Reformation Sunday commemorates the publication, in 1517, of Martin Luther's Ninety Five Theses, abhorring the sale of papal indulgences for the remission of sins.

Luther's actions, which earned him outlaw status within the Holy Roman Empire and excommunication by the Pope, marked the beginning of the tumultuous Protestant Reformation.

When he supposedly nailed the first copy of his Theses to the door of Castle Church in Wittenberg, Luther had no intention of creating a schism within the Catholic Church, only of purifying it of what he saw as an affront to its Holy mission.
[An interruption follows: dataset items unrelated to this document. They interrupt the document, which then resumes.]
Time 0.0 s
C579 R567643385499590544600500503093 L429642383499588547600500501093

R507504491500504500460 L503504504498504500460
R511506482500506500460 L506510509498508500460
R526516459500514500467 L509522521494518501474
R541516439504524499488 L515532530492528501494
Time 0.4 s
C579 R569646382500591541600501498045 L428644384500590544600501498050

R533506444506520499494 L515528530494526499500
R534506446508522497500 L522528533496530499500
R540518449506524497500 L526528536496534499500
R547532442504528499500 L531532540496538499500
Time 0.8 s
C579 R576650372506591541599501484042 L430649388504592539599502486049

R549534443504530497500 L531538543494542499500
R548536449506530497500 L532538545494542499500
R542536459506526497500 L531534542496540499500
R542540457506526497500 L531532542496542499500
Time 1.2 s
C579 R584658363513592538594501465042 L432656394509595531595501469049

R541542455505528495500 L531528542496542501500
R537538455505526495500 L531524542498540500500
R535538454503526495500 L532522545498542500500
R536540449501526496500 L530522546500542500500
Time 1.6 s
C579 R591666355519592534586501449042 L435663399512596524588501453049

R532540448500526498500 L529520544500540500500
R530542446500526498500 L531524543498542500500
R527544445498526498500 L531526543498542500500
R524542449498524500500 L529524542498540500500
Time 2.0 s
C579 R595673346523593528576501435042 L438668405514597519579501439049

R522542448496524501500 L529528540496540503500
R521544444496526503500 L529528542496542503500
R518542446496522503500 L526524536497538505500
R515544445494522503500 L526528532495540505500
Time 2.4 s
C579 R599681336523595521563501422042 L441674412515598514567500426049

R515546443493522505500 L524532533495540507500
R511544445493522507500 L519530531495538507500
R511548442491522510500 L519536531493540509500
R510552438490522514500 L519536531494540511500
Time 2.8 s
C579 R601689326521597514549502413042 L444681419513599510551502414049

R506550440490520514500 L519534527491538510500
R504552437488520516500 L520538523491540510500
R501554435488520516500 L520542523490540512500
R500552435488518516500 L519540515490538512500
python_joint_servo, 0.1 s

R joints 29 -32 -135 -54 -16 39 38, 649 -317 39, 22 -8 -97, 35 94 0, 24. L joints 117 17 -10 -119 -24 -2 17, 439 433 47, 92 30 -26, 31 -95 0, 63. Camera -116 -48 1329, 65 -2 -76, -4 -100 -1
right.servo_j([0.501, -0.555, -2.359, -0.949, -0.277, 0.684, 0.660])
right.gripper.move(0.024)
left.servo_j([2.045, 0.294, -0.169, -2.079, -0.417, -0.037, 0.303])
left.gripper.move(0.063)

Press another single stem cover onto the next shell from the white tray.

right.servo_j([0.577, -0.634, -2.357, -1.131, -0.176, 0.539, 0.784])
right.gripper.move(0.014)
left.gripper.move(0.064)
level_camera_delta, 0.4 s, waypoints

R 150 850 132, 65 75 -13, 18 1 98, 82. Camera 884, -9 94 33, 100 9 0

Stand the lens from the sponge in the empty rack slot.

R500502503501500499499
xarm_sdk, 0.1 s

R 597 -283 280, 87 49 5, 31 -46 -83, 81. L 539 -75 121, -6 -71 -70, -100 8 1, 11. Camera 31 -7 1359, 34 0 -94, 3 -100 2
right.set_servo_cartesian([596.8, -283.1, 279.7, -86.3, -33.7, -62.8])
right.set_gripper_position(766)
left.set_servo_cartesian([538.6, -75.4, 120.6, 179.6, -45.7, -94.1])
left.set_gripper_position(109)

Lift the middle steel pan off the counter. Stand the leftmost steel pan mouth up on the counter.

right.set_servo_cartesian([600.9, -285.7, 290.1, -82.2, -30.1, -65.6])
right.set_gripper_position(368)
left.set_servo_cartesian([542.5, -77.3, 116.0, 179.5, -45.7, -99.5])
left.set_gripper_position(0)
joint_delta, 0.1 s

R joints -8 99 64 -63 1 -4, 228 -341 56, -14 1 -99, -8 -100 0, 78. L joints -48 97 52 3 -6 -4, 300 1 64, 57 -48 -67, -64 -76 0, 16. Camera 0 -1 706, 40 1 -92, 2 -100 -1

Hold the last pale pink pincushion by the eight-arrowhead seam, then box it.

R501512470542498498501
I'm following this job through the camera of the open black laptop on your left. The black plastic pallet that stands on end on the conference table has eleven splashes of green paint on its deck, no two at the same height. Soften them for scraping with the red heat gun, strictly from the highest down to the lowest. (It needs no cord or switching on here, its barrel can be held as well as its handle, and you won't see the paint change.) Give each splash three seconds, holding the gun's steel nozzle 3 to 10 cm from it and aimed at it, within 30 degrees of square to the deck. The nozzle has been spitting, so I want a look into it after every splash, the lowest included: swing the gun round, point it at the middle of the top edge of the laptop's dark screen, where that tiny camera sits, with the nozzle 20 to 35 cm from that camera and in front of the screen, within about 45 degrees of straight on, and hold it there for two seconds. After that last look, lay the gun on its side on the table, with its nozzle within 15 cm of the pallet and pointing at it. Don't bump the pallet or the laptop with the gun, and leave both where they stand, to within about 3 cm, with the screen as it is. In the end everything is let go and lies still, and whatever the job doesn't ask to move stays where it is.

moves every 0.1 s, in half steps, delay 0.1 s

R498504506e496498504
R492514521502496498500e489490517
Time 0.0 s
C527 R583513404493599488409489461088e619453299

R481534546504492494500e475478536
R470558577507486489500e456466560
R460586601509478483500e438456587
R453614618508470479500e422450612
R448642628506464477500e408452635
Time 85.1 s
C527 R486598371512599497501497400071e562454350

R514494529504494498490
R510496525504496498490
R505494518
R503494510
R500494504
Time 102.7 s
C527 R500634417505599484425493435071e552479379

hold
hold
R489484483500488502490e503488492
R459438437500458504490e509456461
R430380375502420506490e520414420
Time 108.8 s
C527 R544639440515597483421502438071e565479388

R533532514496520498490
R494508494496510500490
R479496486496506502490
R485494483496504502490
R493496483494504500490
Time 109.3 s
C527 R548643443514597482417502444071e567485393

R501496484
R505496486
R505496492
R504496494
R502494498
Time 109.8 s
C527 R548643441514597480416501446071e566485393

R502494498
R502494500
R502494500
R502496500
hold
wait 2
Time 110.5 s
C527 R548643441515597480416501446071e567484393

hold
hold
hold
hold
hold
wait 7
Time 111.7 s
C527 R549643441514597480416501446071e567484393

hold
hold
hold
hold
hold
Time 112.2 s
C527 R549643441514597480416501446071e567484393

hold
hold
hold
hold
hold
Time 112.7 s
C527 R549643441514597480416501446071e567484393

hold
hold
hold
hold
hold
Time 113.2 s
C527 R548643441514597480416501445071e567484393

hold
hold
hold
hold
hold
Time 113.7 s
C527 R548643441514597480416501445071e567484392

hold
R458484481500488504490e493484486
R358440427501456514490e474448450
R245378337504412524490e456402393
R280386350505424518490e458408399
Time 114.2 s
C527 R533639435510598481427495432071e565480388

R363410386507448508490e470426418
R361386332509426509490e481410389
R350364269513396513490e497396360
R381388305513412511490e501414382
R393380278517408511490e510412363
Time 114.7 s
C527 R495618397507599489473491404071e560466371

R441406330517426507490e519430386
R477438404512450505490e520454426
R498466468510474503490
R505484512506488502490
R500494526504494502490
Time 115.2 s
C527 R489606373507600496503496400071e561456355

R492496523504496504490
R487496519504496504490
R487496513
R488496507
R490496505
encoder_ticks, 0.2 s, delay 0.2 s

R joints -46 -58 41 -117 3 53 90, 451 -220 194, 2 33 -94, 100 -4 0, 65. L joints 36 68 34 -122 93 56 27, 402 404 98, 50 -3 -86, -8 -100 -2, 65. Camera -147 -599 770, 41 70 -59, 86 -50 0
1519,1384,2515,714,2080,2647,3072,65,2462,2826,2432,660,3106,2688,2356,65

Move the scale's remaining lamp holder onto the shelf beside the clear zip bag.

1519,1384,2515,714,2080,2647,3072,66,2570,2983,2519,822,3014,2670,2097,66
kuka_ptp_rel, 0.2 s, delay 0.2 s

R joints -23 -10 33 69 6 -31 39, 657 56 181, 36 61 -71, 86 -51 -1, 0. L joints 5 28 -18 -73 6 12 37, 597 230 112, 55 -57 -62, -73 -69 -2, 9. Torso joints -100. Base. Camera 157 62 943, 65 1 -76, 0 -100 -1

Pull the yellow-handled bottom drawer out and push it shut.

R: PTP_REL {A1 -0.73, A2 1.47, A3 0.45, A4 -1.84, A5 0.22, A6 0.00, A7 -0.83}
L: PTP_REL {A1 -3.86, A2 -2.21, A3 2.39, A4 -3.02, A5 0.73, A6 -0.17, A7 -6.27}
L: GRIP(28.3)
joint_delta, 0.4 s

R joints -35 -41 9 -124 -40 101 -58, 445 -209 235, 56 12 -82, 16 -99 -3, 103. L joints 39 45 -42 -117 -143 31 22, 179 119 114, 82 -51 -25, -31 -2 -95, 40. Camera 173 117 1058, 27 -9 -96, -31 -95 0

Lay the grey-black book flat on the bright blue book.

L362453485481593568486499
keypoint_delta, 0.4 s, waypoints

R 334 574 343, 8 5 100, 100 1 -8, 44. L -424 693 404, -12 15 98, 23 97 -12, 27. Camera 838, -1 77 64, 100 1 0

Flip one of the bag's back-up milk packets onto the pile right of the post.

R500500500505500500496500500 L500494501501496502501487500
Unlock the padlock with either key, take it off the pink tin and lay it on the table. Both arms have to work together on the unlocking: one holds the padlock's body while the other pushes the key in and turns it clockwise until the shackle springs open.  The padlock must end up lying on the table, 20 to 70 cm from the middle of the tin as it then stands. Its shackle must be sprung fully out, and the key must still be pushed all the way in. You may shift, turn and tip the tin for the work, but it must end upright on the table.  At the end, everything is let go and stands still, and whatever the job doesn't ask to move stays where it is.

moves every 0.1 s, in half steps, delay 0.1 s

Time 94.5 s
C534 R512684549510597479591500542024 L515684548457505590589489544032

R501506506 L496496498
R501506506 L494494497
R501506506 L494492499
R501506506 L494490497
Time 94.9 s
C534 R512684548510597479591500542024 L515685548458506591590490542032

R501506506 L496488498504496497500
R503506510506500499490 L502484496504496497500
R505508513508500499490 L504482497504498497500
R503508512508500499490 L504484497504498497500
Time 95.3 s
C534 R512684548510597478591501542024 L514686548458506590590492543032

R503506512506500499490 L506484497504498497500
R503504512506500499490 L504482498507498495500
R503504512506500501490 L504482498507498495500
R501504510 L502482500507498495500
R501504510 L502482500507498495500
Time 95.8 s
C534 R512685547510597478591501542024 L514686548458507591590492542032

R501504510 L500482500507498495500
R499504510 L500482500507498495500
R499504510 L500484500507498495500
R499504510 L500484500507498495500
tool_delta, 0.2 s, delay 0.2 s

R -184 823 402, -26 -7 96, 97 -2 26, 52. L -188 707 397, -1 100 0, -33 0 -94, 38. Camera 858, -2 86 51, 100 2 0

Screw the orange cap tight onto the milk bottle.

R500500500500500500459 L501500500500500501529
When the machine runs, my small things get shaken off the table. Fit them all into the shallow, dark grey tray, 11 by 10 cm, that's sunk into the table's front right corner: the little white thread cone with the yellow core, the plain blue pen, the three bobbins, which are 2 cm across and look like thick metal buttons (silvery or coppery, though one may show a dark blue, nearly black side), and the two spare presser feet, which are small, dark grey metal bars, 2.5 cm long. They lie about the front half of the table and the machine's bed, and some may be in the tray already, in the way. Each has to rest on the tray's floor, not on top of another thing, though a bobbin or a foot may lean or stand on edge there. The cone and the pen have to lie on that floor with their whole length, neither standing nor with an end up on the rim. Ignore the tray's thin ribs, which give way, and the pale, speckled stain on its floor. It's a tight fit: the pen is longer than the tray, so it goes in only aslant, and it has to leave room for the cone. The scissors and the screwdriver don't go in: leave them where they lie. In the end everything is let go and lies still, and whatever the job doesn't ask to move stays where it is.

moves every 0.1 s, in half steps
Called before the Emperor at the Diet of Worms in 1521 to recant, Luther refused, and the Church's resistance to reform ultimately drove him and his growing following into what would become Protestantism.

For the rest of his life, unable to converse formally with the Roman Church or its imperial supporters as an excommunicant, Luther nonetheless opposed the rising violence and extreme theologies of those who acted in his name. His sermons and further writings helped to quell the uprisings of the movement, and his position on temporal versus ecclesiastical power earned him the support of various princes who preferred the Church to deal with things spiritual and leave ruling to them.

Having established himself as one of Christianity's most memorable theologians, Martin Luther died in 1546, in Eisleben, Germany.